Tesla Stock (NASDAQ:TSLA)
S&P Global Ratings moved Tesla stock into the investment grade category by upgrading the company’s long-term credit rating to BBB from BB+. This is the first time that Tesla stock has achieved investment-grade status.
The rating agency views Tesla’s (NASDAQ:TSLA) credit profile more favorably because the company continues to demonstrate market leadership in electric vehicles, with solid manufacturing efficiency that supports strong EBITDA margins and sustained positive free operating cash flow. Additionally, the agency cited Tesla’s (NASDAQ:TSLA) ability to demonstrate market leadership in electric vehicles.

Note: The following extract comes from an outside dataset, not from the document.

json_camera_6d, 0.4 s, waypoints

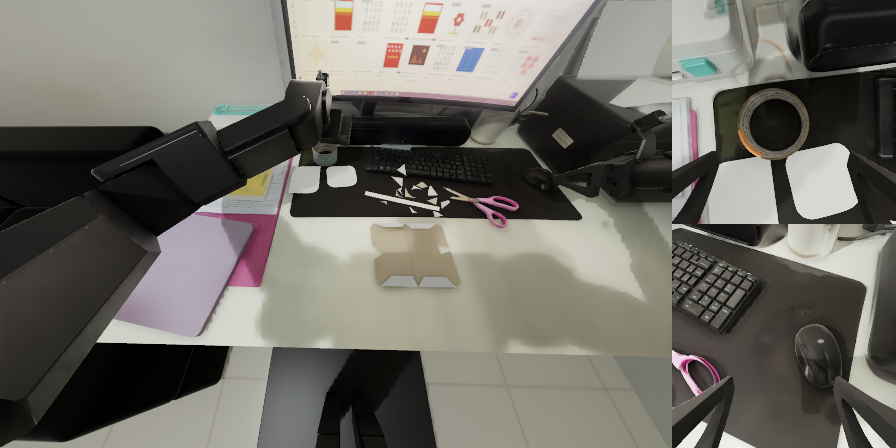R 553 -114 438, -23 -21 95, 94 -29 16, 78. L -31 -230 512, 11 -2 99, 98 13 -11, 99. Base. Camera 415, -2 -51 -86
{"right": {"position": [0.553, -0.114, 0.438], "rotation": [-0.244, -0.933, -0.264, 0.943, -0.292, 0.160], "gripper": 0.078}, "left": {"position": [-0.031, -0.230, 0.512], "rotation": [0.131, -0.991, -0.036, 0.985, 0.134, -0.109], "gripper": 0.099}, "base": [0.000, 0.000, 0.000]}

“We anticipate that Tesla (NASDAQ:TSLA) will be able to maintain free cash flow to sales of over 10% in 2022 and 2023, which is an increase from our prior upside trigger of 2% and is supported by industry-leading EBITDA margins of approximately 20%. It is an increase from our prior upside trigger of 18% and is significantly higher than our 10% threshold for above-average margins for automakers. This is despite the significant expenditures that have been incurred as a result of ramping up its production facilities in Berlin and Austin, as well as persistent interruptions in the supply chain and increasing commodity prices.”
According to S&P, Tesla stock has mitigated the consequences of the industry upheaval by increasing average selling prices, selling regulatory credits, and reducing manufacturing costs compared to our earlier forecasts.
At 1:30 p.m. Eastern Time, Tesla stock prices had recovered some of their early losses but were still trading at a loss of 0.30%.